As far as I know the subject of whether water vapor "as is" catalyses the reaction you mentioned, or whether radicals or hydrogen from water decomposition do it, is still not clear. It is evident that humidity, up to a certain %, helps in reducing the ratio CO/CO2, and that the reactions taking place are numerous.

Quoting Robert D. Reed in his Furnace Operations edited by Gulf, in the section titled Possible Carbon Oxidation Chemistries: "The fireman who hand stoked a coal-fired boiler knew that when he sprayed his coal with water prior to scooping it into the furnace, his fire was hotter, made less smoke and he burned less coal per 1,000 lb of steam."



 

RE: Wood firing

Water spraying may cause chem reaction in coal and actually helps reduce emissions and not run hotter but burn more efficient thus reducing the quantity burned per load of steam, but I doubt it will do the same on wood, It may add a little oxygen fron the moisture as well, but then it will be runoff by the moisture which will require more heat to dryout.
ER

RE: Wood firing

Mike wrote:
In an ideal world the oxygen from the moisture (H2O) in the fuel would be released for reaction with the carbon in the fuel.

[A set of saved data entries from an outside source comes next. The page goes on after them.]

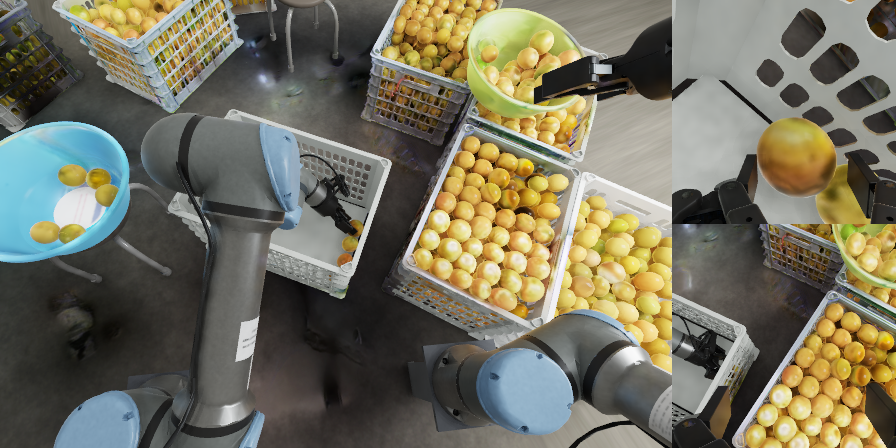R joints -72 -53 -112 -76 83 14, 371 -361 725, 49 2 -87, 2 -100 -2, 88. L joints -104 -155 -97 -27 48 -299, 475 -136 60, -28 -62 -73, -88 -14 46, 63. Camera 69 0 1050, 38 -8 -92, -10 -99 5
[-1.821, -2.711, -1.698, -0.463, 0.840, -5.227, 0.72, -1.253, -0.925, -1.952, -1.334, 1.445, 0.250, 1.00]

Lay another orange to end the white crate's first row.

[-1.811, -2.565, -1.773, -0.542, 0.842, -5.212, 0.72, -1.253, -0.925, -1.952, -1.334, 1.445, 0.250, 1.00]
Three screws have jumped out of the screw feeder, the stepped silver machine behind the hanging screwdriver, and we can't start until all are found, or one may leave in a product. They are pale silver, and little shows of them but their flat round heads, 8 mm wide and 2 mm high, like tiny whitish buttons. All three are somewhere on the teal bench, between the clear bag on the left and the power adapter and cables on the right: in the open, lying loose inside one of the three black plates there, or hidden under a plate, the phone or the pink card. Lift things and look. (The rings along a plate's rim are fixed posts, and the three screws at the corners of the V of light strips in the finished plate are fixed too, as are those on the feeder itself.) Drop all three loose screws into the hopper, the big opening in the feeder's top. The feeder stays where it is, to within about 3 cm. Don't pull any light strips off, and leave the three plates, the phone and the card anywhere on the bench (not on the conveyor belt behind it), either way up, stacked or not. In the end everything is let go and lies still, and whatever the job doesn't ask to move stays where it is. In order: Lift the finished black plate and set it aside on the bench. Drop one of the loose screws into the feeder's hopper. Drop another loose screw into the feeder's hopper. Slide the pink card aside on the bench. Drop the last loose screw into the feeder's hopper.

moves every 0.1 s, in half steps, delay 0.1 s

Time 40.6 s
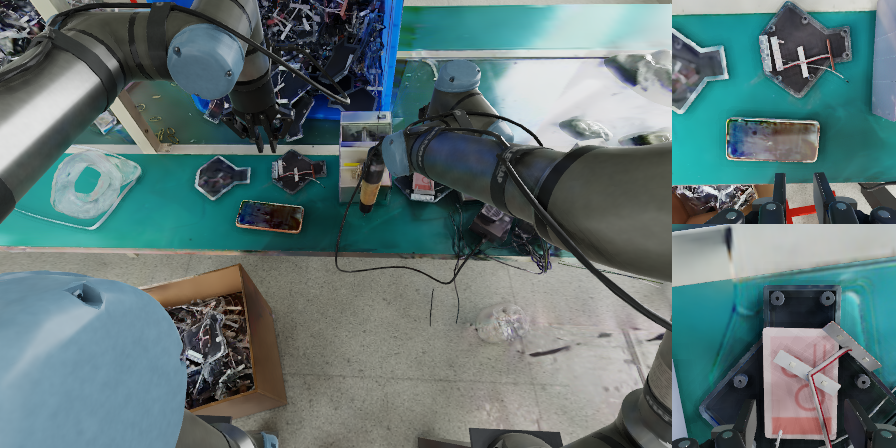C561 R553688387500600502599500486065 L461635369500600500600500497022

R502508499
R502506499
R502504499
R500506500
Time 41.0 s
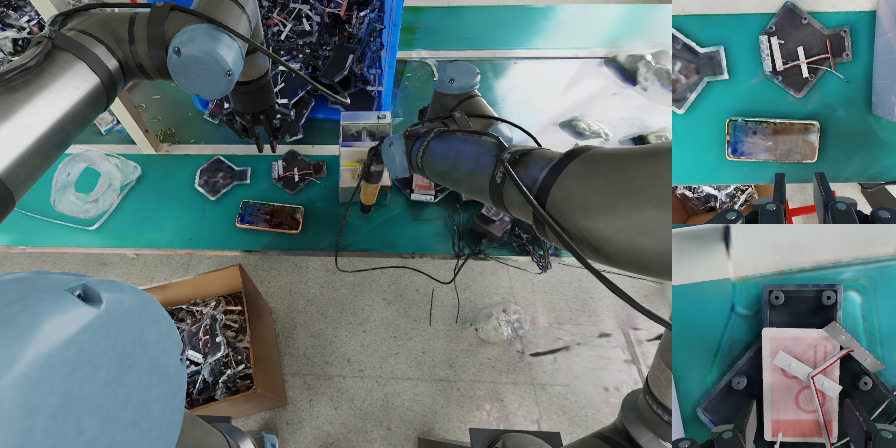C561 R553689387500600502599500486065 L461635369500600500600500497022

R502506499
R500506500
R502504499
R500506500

Maybe so,  but not in THIS world,  not to any appreciable degree anyway.
What WILL happen is that higher moisture levels in green wood (say) will require more heat to evaporate, thus cooling the combustion process and slowing it.

A better idea would be to have a heat exhanger in the stack,  and use stack (waste) heat to pre-heat the combustion air.

RE: Wood firing

I have seen it both ways, wood fuel burned without preheated combustion air, and with.  There is no comparison.  The preheated combustion air helps drive off the moisture so that the carbon and gaseous material in the wood can ignite and burn.  Without the preheat, the incoming air has to be heated first, and then the moisture has to be driven off, all of which has produced no useful work yet from the fuel.

Regarding the release of hydrogen from the wood moisture, you better hope not.  It is called water gas, and it takes a pretty hot furnace to do it, out of the range of most wood fired furnaces, but not to say that it hasn't happened when water leaked into a very hot furnace.

But when it does, it is explosive.  When it has been suspected in cases that I know of (can't be proven) the results were catastrophic.  Not the thing one wants to try to do on purpose.

In normal wood combustion, any H2 in the combustion calcs is a product of hydrogen in the wood, not in the moisture the wood brings into the furnace.

The fuel moisture just gets heated up and carried through the boiler or whatever, and is a loss.